The new IT Convergence drives the Unified Communication & Collaboration-as-a-service market: trends, players and stakes.




As companies continue to meet challenges like the complexity of integrating separate platforms, justification of the return-on-investment ROI), and the development of in-house expertise to maintain the systems, the greater flexibility, cost efficiency, less technology to manage, the scalability and more brought by the new IT Convergence, are disrupting the traditional Unified Communication & Collaboration (UC&C)'s Market.

Organizations progressively adopt mobility, and when it comes to the contact centre environment, features such as call recording, voice analytics and workforce management are becoming more common.

According to IDC, equipment market declined 2.9% in 2013 year-on-year (YoY); a decline due to inter alia,  this reality . In fact, Connectikpeople.co, soon #Retinknow can also observe that, companies are reducing their spending in equipment hardware. This means shift of demand from hardware-based on-premise UC&C solutions to software-based and cloud-based solutions.

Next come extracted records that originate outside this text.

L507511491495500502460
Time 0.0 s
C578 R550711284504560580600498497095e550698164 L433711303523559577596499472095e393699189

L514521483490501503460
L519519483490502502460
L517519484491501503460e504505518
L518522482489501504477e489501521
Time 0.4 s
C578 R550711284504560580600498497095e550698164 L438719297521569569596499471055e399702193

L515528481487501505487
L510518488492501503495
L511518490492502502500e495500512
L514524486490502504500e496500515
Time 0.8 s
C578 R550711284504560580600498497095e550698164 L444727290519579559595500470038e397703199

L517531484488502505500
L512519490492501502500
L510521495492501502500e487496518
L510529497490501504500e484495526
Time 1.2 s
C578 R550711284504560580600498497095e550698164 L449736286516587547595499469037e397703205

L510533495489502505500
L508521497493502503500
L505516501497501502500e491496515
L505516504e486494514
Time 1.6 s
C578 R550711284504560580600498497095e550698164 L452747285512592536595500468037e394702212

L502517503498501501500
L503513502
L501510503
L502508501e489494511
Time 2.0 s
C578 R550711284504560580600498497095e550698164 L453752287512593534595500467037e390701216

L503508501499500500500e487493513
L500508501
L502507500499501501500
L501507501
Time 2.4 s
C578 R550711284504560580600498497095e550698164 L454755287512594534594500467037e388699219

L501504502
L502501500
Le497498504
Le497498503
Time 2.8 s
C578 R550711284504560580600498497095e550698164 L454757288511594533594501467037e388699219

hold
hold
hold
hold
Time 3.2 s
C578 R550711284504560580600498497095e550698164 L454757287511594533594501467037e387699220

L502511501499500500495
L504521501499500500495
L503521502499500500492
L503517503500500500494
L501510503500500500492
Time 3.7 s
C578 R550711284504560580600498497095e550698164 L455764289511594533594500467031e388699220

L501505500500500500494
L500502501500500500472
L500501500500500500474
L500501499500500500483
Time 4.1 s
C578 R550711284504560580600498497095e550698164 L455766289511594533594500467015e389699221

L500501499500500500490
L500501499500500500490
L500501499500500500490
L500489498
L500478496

Vendors of this industry include: Alcatel-Lucent, Avaya, Cisco, Genesys, IBM, Lifesize, Microsoft, Mitel, ShoreTel and Siemens. Providers include: NEC, Optus, Telstra, and UXC Connect.

Software vendors (IBM and Microsoft) and cloud providers (Google and BlueJeans), is forcing vendors to innovate and to be more price competitive.

According to IDC, vendors are partnering with service providers to offer UC-as-a-service.